Budget presenters told the Senate committee that new high-cost drugs — particularly one-time gene therapies and expanding clinical uses of GLP‑1 medicines — present a material cost risk not fully captured in the current fiscal estimate.

At the Senate Health & Welfare Committee meeting on March 20, Medicaid budget staff highlighted pharmacy as a significant area of uncertainty for next year's spending.

Presenters said the department's current estimate did not fully capture some emerging coverage pressures, including requests tied to sleep apnea and expanded indications for GLP‑1 medications. They also flagged the arrival of very high‑cost gene therapies — examples cited in the meeting included hemophilia therapies with per‑case prices in the millions — that can carry limited or uncertain rebate structures and additional non‑drug costs such as travel and inpatient care for administration.

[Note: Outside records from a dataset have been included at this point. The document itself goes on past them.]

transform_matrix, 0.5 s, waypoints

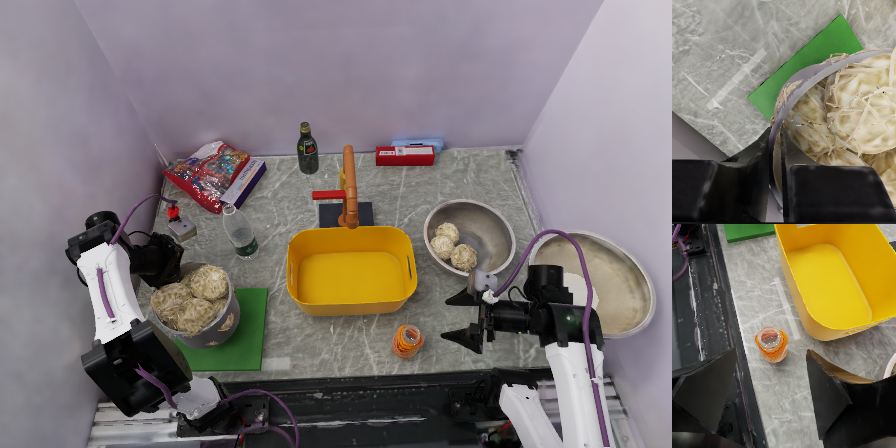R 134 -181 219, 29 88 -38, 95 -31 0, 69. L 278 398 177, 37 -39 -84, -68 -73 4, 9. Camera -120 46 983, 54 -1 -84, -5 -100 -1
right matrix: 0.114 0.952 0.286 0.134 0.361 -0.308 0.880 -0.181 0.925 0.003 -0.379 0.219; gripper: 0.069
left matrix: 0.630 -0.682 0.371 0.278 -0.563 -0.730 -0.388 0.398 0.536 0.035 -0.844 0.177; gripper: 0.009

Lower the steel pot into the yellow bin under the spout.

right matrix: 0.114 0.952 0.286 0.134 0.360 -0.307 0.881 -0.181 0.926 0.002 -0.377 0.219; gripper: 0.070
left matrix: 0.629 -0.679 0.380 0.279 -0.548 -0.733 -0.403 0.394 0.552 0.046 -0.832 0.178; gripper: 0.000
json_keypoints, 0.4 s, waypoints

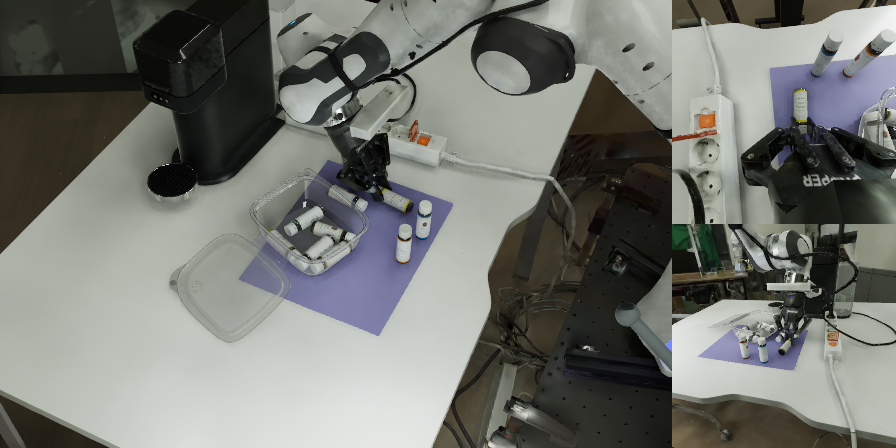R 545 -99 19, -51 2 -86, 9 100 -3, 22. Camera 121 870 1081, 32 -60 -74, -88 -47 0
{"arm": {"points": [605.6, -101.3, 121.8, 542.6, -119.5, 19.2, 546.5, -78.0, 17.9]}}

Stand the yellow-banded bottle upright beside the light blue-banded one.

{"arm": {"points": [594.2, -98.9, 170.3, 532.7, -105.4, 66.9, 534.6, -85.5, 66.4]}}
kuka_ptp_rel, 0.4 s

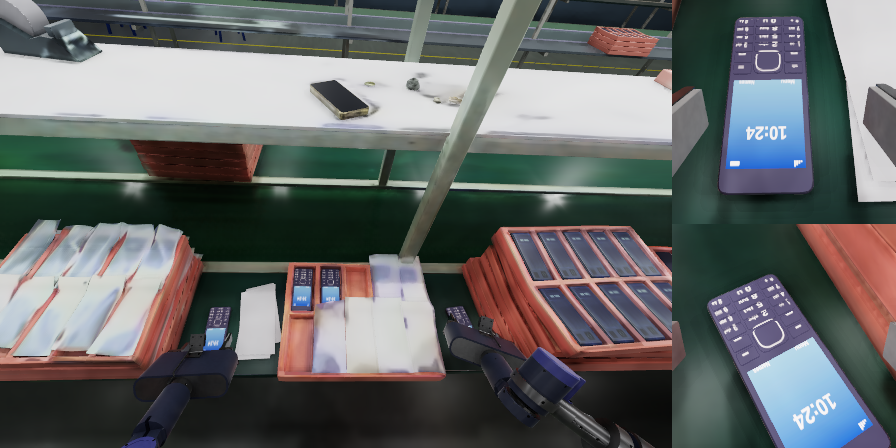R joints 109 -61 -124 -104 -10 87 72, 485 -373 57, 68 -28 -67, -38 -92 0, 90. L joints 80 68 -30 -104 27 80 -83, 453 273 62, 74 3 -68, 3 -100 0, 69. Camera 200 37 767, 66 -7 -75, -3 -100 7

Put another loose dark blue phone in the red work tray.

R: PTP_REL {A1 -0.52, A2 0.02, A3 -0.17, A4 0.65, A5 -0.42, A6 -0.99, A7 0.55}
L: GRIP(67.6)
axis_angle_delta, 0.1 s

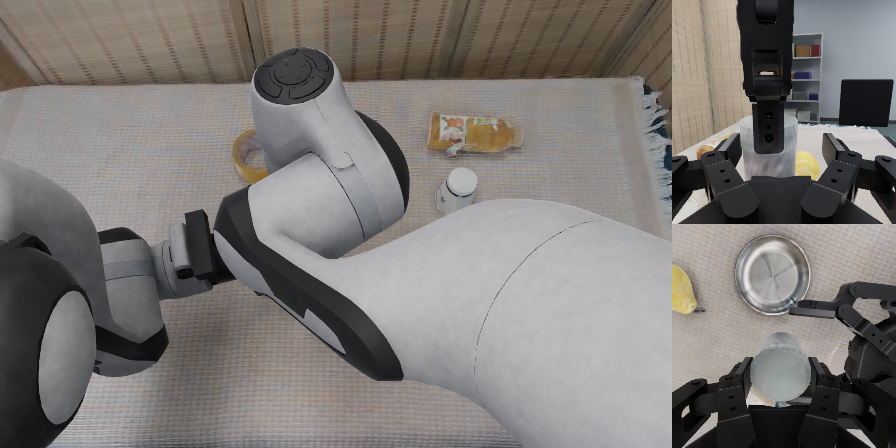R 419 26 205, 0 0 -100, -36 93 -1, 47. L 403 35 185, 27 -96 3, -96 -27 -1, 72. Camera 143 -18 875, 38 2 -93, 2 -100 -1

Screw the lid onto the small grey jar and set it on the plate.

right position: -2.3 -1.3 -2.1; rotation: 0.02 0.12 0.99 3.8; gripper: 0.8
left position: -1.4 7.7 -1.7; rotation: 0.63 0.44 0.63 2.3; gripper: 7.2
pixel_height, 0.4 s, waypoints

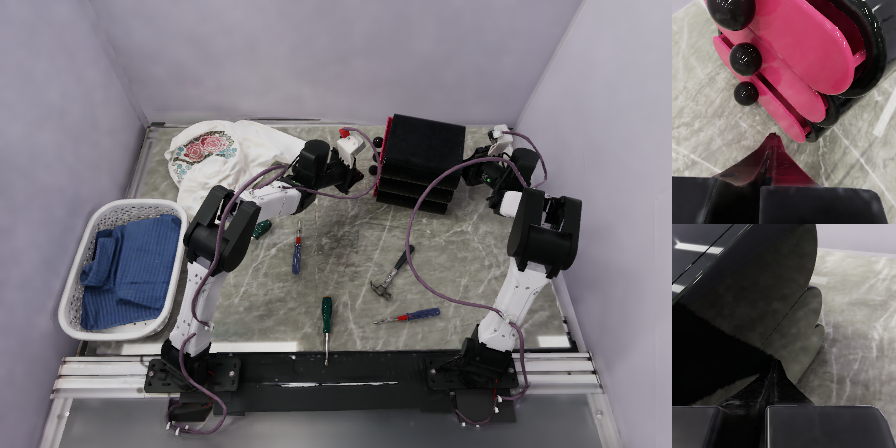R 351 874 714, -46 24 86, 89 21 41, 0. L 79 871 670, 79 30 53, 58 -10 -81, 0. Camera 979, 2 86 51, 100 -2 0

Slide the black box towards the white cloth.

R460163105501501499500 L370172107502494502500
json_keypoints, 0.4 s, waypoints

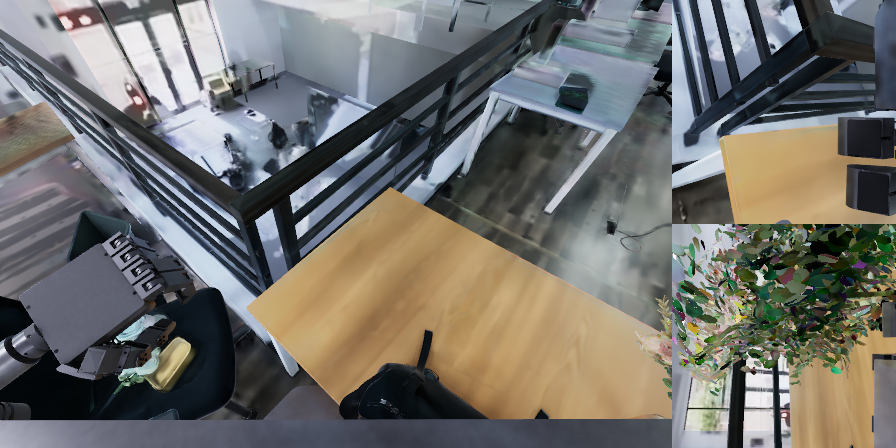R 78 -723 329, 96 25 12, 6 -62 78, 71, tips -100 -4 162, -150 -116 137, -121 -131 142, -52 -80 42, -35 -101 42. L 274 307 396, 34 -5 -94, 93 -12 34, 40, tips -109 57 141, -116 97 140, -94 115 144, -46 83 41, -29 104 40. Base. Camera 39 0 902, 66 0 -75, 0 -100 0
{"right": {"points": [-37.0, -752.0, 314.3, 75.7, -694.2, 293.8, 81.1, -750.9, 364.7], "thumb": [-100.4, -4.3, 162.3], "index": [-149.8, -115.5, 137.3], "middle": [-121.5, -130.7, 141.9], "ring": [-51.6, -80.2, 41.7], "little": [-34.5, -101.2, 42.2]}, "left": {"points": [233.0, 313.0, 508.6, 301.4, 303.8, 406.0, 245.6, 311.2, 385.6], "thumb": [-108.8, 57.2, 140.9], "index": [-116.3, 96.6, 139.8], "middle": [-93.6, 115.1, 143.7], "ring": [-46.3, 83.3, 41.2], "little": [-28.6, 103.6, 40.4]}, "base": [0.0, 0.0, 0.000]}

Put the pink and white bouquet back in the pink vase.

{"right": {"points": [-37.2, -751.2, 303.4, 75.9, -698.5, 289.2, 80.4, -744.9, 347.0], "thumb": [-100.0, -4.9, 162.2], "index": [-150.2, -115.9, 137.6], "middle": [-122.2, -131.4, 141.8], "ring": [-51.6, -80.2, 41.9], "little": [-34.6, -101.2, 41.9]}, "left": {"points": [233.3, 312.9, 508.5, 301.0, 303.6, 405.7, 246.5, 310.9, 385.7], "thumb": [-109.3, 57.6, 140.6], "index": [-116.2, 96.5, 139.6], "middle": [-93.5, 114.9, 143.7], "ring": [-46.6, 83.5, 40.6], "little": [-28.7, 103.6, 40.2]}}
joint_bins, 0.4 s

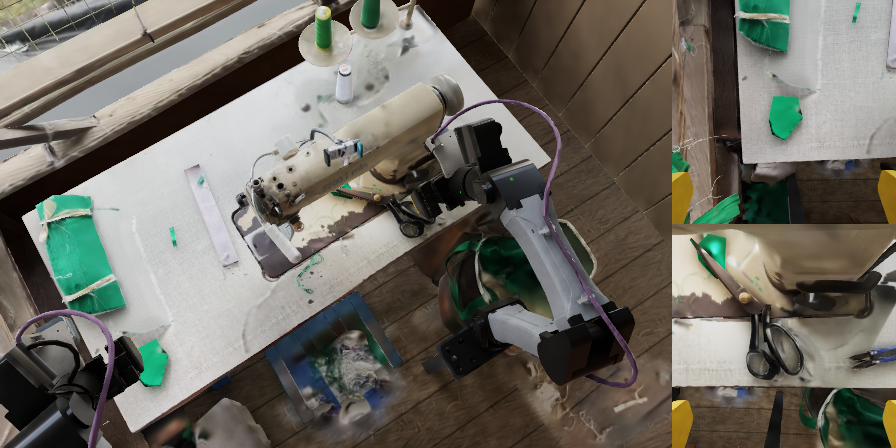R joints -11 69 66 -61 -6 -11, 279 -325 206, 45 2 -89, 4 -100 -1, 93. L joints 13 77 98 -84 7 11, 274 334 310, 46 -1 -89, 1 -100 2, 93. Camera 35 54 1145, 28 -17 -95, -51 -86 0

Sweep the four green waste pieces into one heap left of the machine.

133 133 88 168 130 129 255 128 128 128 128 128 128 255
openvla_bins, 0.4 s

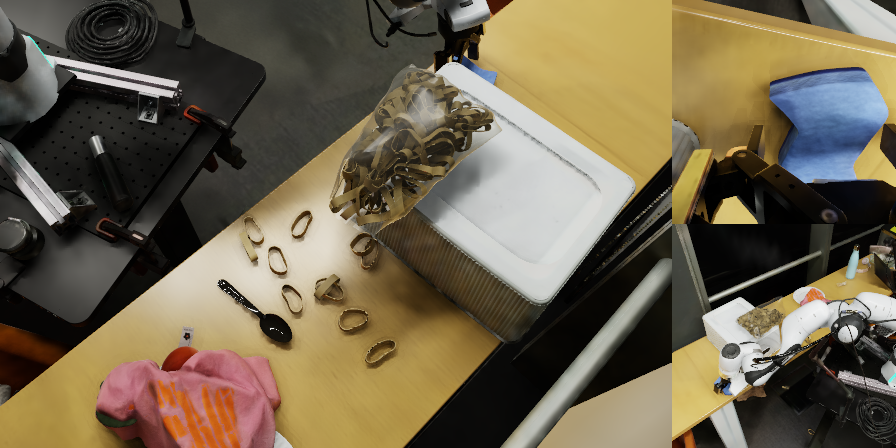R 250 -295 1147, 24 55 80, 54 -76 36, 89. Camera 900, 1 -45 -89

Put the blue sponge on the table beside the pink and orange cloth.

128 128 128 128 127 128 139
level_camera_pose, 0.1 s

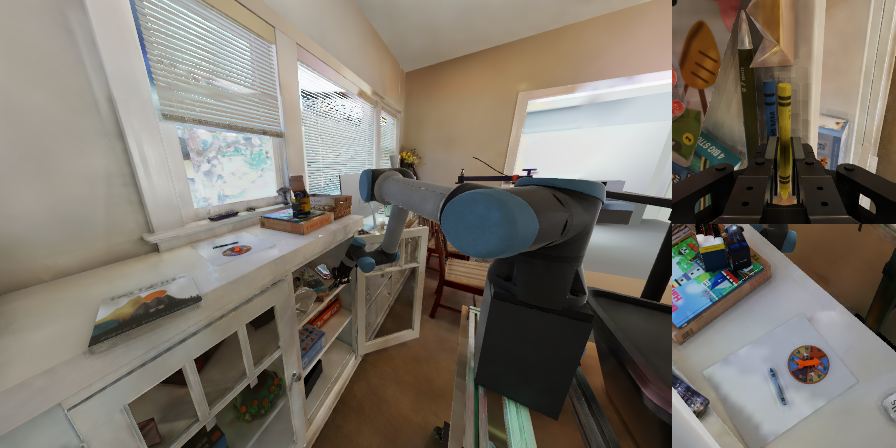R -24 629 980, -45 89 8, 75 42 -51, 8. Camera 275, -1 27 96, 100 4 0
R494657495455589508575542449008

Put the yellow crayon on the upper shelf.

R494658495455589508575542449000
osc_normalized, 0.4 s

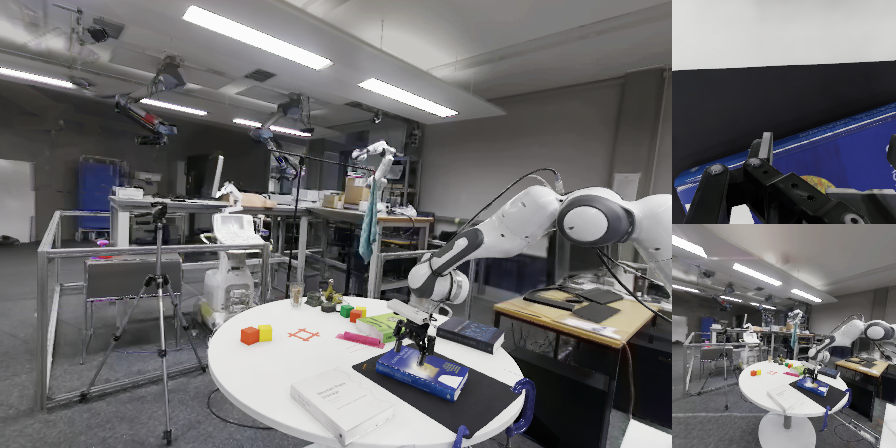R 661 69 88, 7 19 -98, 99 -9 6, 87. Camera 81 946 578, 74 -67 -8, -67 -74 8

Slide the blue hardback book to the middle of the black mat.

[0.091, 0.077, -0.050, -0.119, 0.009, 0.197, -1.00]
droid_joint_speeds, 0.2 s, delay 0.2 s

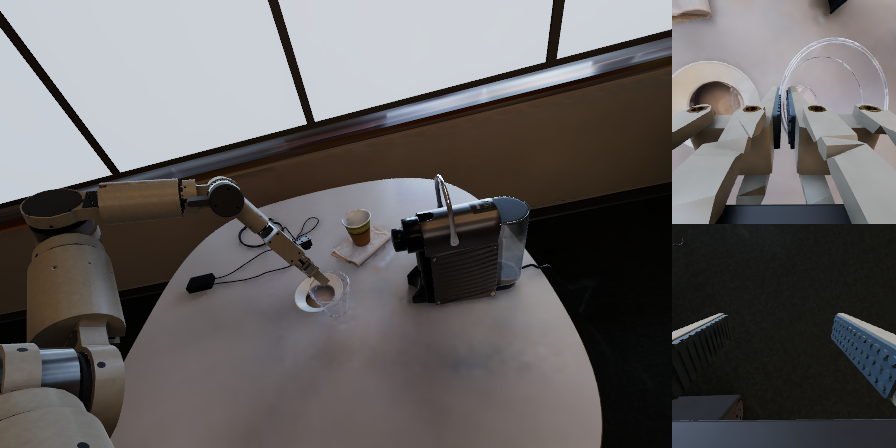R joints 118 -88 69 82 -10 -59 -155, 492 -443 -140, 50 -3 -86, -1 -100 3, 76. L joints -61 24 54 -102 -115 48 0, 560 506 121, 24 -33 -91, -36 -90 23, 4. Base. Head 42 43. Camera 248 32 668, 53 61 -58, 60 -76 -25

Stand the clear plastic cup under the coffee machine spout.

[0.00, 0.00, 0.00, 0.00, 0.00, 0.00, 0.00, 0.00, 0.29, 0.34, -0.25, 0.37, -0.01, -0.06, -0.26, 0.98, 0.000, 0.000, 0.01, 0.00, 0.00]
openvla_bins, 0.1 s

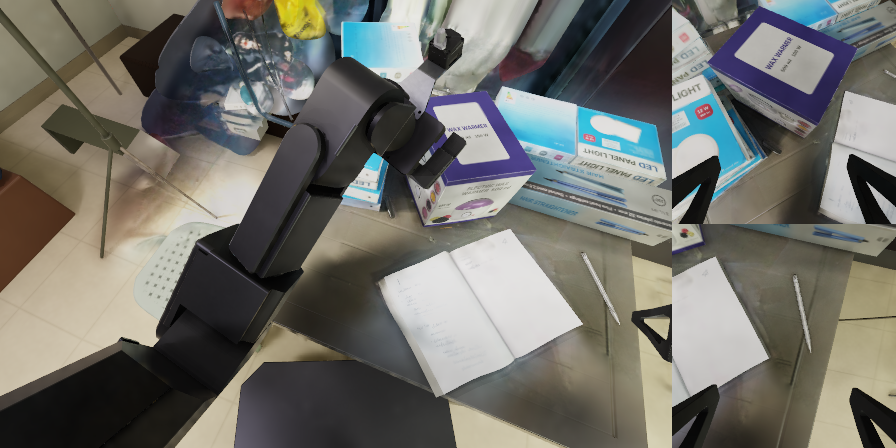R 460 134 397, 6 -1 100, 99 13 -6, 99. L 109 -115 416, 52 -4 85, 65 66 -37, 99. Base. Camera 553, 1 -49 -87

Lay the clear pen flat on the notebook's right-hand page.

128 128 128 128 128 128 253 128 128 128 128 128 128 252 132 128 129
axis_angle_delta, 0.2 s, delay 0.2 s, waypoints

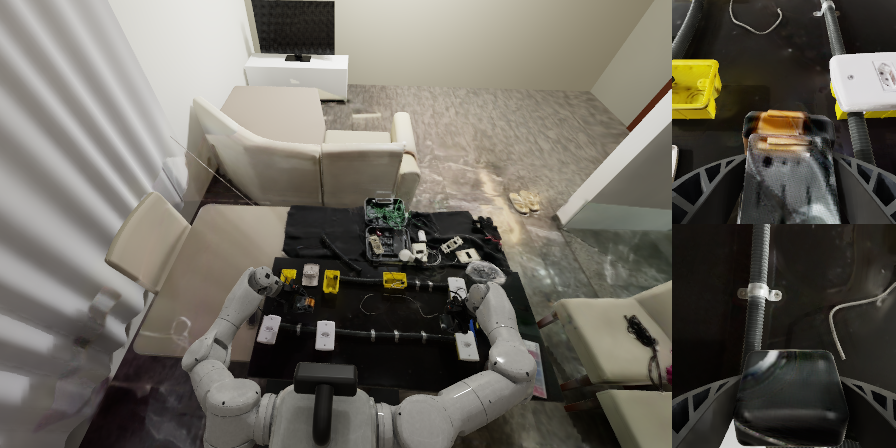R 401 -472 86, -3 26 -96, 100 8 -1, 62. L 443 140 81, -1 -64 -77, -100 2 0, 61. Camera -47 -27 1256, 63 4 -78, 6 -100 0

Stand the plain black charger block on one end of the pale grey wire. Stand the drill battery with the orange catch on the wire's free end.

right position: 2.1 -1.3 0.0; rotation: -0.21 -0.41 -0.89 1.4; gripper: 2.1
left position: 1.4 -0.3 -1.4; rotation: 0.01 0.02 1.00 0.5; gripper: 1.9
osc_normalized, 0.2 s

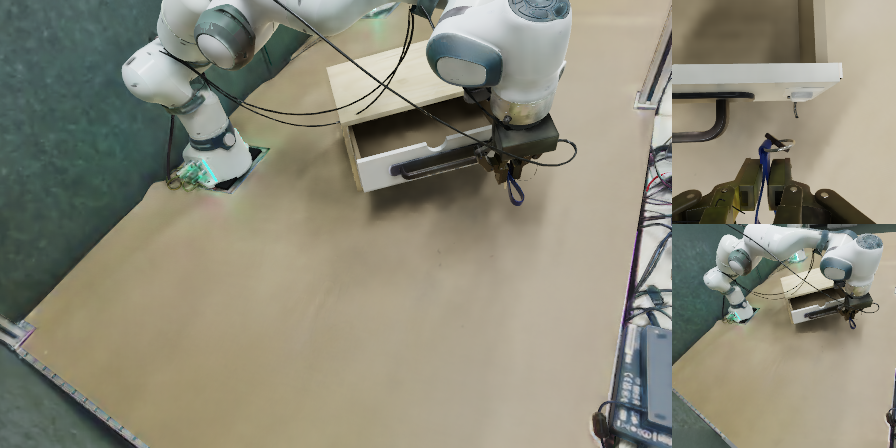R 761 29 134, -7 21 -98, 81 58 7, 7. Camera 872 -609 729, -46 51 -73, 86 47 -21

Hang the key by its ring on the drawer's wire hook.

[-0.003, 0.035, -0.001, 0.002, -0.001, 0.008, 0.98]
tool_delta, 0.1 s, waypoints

The department said pharmacy pressures can first appear as case‑level expenditures and then emerge in utilization and PMPM figures over time; missing these early signals can cause later upward adjustments to the caseload/utilization line. Officials said they monitor PBM negotiations and national trends but acknowledged pricing and rebate arrangements for some novel therapies remain a negotiation and forecasting challenge.

Ending: Senators and staff asked for ongoing updates as new coverage requests and utilization patterns emerge, so the budget office can incorporate pharmacy trends into quarterly PMPM monitoring.